Anyway, if you have some other ideas on why this is that slow, please let me know.
Thanks!
That 100x100 is not needed as the library will infer that from the 2500x2500 meters? I.e.,
const results = await image.readRasters({bbox: [ 117152, 473321, 117152+2500, 473321+2500 ], pool: pool});
would yield the same result?
Yes, should be. You can check by getting the width
/height
attributes of the result.
Anyway, if you have some other ideas on why this is that slow, please let me know.
Have you tried to open via fromUrl
? Otherwise I'm out of clues.
Could you make this file available? Then I could have a look.
@constantinius I'm sorry but I missed this!

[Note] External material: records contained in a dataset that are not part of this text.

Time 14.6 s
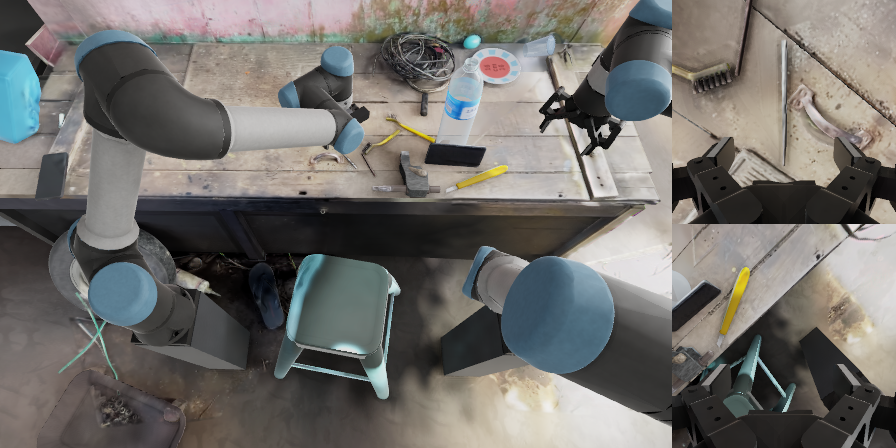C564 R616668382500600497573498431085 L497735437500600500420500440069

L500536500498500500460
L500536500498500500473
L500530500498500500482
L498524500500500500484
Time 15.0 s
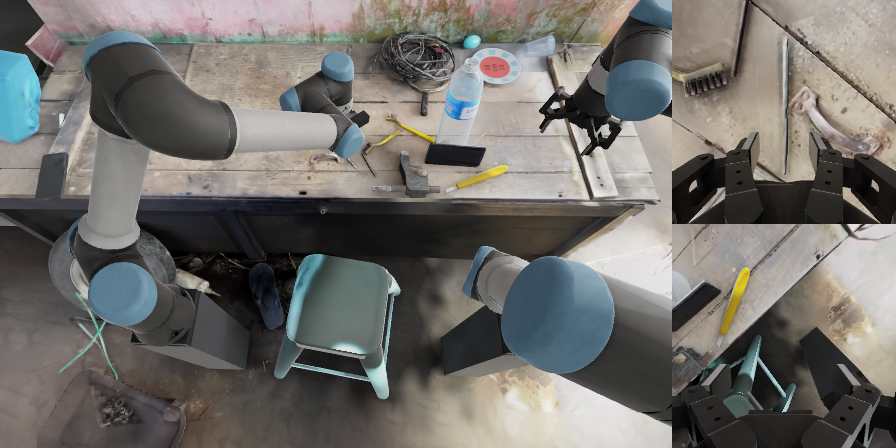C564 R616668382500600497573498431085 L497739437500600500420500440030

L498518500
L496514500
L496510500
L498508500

fromURL doesn't seem to accept a local file. I get a connect ECONNREFUSED 127.0.0.1:443
error.
The problematic file can be found here:
https://geodata.rivm.nl/downloads/lucht/rivm_nsl_20200715_gm_NO22018.zip
My example code:
"use strict";
const assert = require('assert');
const GeoTIFF = require('geotiff');
async function main() {
const tiff = await GeoTIFF.fromFile('./rivm_nsl_20200715_gm_NO22018.tif');
const image = await tiff.getImage();
const info = {
width: image.getWidth(),
height : image.getHeight(),
tileWidth : image.getTileWidth(),
tileHeight : image.getTileHeight(),
samplesPerPixel : image.getSamplesPerPixel(),
origin: image.getOrigin(),
resolution: image.getResolution(),
bbox: image.getBoundingBox()
};
console.log(info);
const pool = new GeoTIFF.Pool();
const results = await image.readRasters({bbox: [
117152,
473321,
117152+2500,
473321+2500
], pool: pool});
assert(results.width === 100);
assert(results.height === 100);
}
(async () => {
try {
await main();
} catch(err) {
console.error(err);
process.exit(1);
}
process.exit(0);
})();
All up to the image.readRasters()
-call goes very fast. And then it takes ages to get to the assert
check.
Any news on this? Did I perhaps use readRasters
incorrectly? I assumed bbox
is in geo coordinates. And those coordinates are valid in that map. However, results
contain the full map instead of a 100x100 section of it. So width/height are NOT 100x100 but 10574x12464
@constantinius so I ran the following two examples: first manually calculating the window and second use bbox
. The first example ran fine and fast. The second read the rasters over the whole image, not just the 100x100 bounding box. I believe this is an error.
const bbox = [
117152,
473321,
117152+2500,
473321+2500
];
// Result: 100x100, execution time fast => correct
{
const [oX, oY] = image.getOrigin();
const [imageResX, imageResY] = image.getResolution(image);
let wnd = [
Math.round((bbox[0] - oX) / imageResX),
Math.round((bbox[1] - oY) / imageResY),
Math.round((bbox[2] - oX) / imageResX),
Math.round((bbox[3] - oY) / imageResY),
];
wnd = [
Math.min(wnd[0], wnd[2]),
Math.min(wnd[1], wnd[3]),
Math.max(wnd[0], wnd[2]),
Math.max(wnd[1], wnd[3]),
];
const results = await image.readRasters({ window: wnd });
assert(results.width === 100);
assert(results.height === 100);
}
// Result: 10574x12464, execution time very slow => incorrect
{
const results = await image.readRasters({bbox: bbox});
assert(results.width === 100);
assert(results.height === 100);
}
It seems that this line in geotiff.js runs (for every pixel in the loaded block!) DataView.getUint8 (or getUint16, etc) to extract single pixels. I believe it may be more efficient to copy this data in larger blocks. I will attempt this and hope to open a PR. In our application, we read from many 1024x1024 pixel blocks in an ome-tiff, and reading each 1024x1024 tile takes much longer than expected.